In a second great twist, the United States government—long the object of Carroll’s ire for its own aggressions—is no “perpetrator” here. Breaking with his luminous pacifism, Carroll makes peace with at least this war, cheering for a Ukrainian victory made possible only by the force of U.S. arms. 

This posture shakes the foundations of Carroll’s anti-war faith. Penance follows in his naming of his prior peacenik sins: among them, self-righteousness for judging the misdeeds of his country too harshly, while playing down those of its adversaries. 

But doubt invades even Carroll’s new stance. What of the archdemon, the specter of nuclear war, raised by the Ukraine conflict? Does supporting Ukraine against the madman Putin in effect welcome its return, along with a renewed arms race in the name of enhanced deterrence? 

In a final twist, Carroll seeks to resurrect the politics of nuclear abolition as a necessary dimension of the very liberal, democratic, and pacified world order for which the Ukrainians are ostensibly fighting. The sin of war may be partially redeemed by a durable, disarmed peace to follow, if we have the will to work for it. Amen.

Carroll’s public display of private angst is admirable for its intellectual and moral honesty. He writes as if the state of his soul depends on developing conscientious positions, informed by skepticism and self-doubt. 

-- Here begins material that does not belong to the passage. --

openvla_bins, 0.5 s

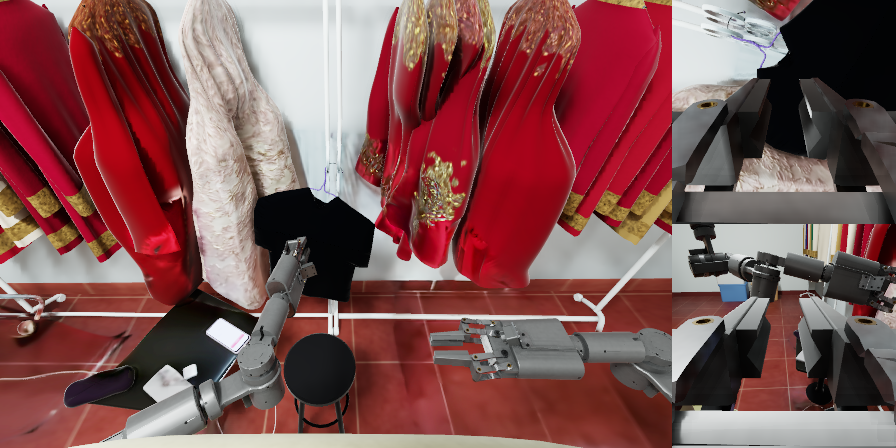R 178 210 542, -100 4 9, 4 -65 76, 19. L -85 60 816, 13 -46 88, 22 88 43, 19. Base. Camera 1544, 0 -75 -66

Such rigor is a welcome salve. First, against a whole swath of the war’s U.S. backers, like the Biden administration and much of the political and media establishment. They trumpet the return of America’s “arsenal for democracy,” protecting freedom-loving peoples from tyranny.

Wholly absent is any mention that America’s War on Terror itself entailed war crimes—from the unprovoked invasion of Iraq to tortures at Guantanamo and elsewhere. (In recent days, volunteer American fighters captured in Ukraine recounted to a mortified CNN anchor their abuse by means of “stress positions” at Russian “black sites.” These keywords from America’s own sordid history with torture triggered in her no comparative reflections.)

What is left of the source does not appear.